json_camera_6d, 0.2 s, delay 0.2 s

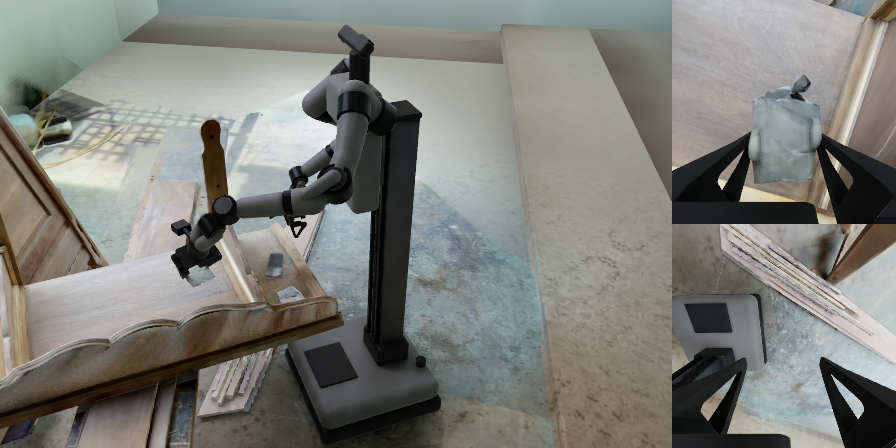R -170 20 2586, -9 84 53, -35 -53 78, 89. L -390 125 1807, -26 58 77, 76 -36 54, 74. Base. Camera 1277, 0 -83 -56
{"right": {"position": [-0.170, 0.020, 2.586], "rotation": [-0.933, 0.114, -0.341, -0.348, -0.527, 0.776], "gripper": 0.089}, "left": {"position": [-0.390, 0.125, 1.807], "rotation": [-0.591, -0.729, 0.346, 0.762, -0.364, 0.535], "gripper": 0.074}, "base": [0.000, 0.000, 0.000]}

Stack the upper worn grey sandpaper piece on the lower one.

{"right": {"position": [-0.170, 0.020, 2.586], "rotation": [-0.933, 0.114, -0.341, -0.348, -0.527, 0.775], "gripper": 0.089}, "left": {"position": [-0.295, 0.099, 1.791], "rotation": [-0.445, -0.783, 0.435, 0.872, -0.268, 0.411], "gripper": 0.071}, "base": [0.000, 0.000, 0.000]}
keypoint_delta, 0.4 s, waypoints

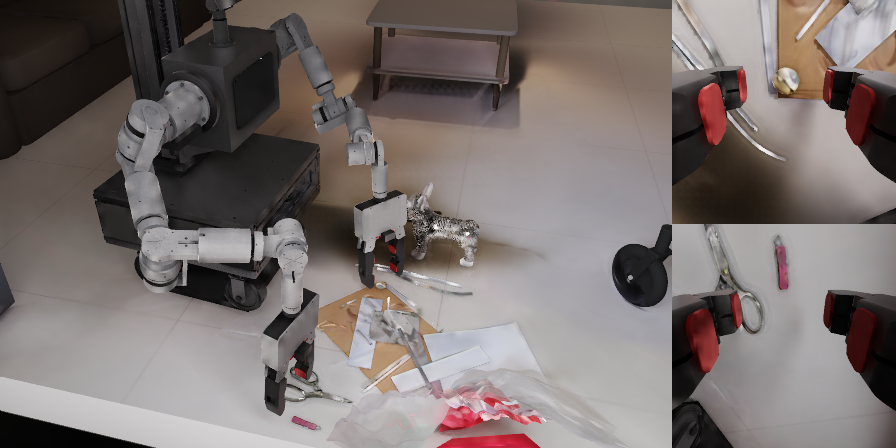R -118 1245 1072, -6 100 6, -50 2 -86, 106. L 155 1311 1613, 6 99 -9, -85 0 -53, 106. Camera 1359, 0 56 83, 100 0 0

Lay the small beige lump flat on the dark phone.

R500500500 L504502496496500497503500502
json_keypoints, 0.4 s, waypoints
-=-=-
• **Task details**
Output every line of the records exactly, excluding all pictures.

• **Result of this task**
json_camera_6d, 0.2 s, delay 0.2 s

R -170 20 2586, -9 84 53, -35 -53 78, 89. L -390 125 1807, -26 58 77, 76 -36 54, 74. Base. Camera 1277, 0 -83 -56
{"right": {"position": [-0.170, 0.020, 2.586], "rotation": [-0.933, 0.114, -0.341, -0.348, -0.527, 0.776], "gripper": 0.089}, "left": {"position": [-0.390, 0.125, 1.807], "rotation": [-0.591, -0.729, 0.346, 0.762, -0.364, 0.535], "gripper": 0.074}, "base": [0.000, 0.000, 0.000]}

Stack the upper worn grey sandpaper piece on the lower one.

{"right": {"position": [-0.170, 0.020, 2.586], "rotation": [-0.933, 0.114, -0.341, -0.348, -0.527, 0.775], "gripper": 0.089}, "left": {"position": [-0.295, 0.099, 1.791], "rotation": [-0.445, -0.783, 0.435, 0.872, -0.268, 0.411], "gripper": 0.071}, "base": [0.000, 0.000, 0.000]}
keypoint_delta, 0.4 s, waypoints

R -118 1245 1072, -6 100 6, -50 2 -86, 106. L 155 1311 1613, 6 99 -9, -85 0 -53, 106. Camera 1359, 0 56 83, 100 0 0

Lay the small beige lump flat on the dark phone.

R500500500 L504502496496500497503500502
json_keypoints, 0.4 s, waypoints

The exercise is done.